LXX = sum (Xi-X ") ^ 2)
The text description is used to calculate the sum of squares of the {XI and X "(average of xi) Differences} of all sample points.
Here is an indicator describing the quality of this linear regression equation, R ^ 2. So-called correlation coefficient. The closer this value is to 1, the better. It means that all these points are near this straight line. When the value is 1, it is a complete straight line. The probability is 100%.

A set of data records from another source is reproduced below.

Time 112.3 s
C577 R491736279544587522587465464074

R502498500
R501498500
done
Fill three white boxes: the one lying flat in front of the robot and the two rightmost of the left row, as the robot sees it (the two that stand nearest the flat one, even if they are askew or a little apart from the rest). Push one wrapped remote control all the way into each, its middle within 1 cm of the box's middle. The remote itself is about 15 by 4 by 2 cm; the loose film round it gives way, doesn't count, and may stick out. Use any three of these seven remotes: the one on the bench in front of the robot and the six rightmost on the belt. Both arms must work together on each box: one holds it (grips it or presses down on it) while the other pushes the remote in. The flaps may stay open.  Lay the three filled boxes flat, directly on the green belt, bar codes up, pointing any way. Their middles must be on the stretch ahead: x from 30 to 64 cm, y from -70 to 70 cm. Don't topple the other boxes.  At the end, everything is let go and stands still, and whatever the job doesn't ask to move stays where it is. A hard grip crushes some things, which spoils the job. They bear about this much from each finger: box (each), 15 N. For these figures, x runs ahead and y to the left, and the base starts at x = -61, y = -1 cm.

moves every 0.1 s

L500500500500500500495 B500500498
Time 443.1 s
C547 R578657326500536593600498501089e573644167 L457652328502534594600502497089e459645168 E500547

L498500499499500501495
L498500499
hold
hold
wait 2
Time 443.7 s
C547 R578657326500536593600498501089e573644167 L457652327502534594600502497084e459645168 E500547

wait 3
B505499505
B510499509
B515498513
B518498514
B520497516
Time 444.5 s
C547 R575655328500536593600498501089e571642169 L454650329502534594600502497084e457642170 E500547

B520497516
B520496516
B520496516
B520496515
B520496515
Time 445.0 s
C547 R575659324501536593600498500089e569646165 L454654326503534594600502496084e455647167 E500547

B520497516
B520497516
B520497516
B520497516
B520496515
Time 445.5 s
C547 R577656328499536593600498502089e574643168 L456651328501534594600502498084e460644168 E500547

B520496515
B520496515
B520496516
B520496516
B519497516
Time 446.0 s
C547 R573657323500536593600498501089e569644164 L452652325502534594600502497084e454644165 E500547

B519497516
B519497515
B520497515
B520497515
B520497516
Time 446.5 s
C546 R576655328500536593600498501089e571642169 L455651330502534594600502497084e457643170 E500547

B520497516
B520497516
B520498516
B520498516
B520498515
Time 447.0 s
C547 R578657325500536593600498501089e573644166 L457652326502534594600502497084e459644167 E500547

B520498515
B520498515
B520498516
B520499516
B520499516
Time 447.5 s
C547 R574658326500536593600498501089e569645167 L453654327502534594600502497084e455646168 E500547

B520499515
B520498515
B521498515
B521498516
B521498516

In Excel, B is obtained using the formula sum (Xi-X ") * (Yi-y")/sum (Xi-X ") ^ 2.
A = y "+ bx ".
// Y = ax + B; n is the sample point space .....
// B = L-XY/L-xx
// A = SumAll (y)/n + B * SumAll (X)/N;
Dconcent [0] = 5.0;
Dconcent [1] = 10.0;
Dconcent [2] = 20.0;
Dconcent [3] = 40.0;
Damps: [0] = 3.73;
Damps [1] = 10.708;
Damps [2] = 10.468;
Damps [3] = 19.101;
// Get the sum x & sum x * x
// X is concent .....
Double dsumconcent = 0.0;
Double dsumconcentsquart = 0.0;
For (INT I = 0; I <4; I ++)
{
Dsumconcent + = dconcent [I];
Dsumconcentsquart + = POW (dconcent [I], 2 );
} // _
// Get the sum Y & sum y * y
// Y is the APMs ........
Double dsumamps = 0.0;
Double dsumamps squart = 0.0;
Double dsumdoublec = 0.0;
For (INT I = 0; I <4; I ++)
{
Dsumamps + = damps [I];
Dsumampssquart + = POW (damps [I], 2 );
// Sum x * y
Dsumdoublec + = dconcent [I] * damps [I];
} // _
Double daverageamps = dsumamps/4.0;
Double daverageconcent = dsumconcent/4.0;
Double dvarbup = 0.0;
Double dvarbdown = 0.0;
Double dvarb = 0.0;
For (INT I = 0; I <4; I ++)
{
Dvarbup + = (dconcent [I]-daverageconcent) * (damps [I]-daverageamps ));
Dvarbdown + = POW (dconcent [I]-daverageconcent), 2 );
} // _
Dvarb = dvarbup/dvarbdown;
Double dvara = daverageamps-dvarb * daverageconcent;
Double drelpow2 = POW (dvarbup, 2 );
Double dxxpow2 = 0.0;
Double dyypow2 = 0.0;
For (INT I = 0; I <4; I ++)
{
Dxxpow2 + = POW (dconcent [I]-daverageconcent), 2 );
Dyypow2 + = POW (damps [I]-daverageamps), 2 );
} // _
Dxxpow2 * = dyypow2;
Drelpow2/= dxxpow2;
A = dvara;
B = dvarb;
R = drelpow2;
The above program in the XP-sp3 + vs2005 C ++ through and Excel results are the same.
Bty: when displayed, you can convert it to a string by using a floating point number ()
Convert to the number of digits after the decimal point, but the original value is used for exact calculation.
In addition, five sample points were used during the experiment, and a four sample points were found. I wanted to use the code for five sample points, and directly write the last X and Y as X = 0.0, y = 0.0. In terms of mathematics, the results are not affected, but the results are actually affected .. If you are interested, take a look.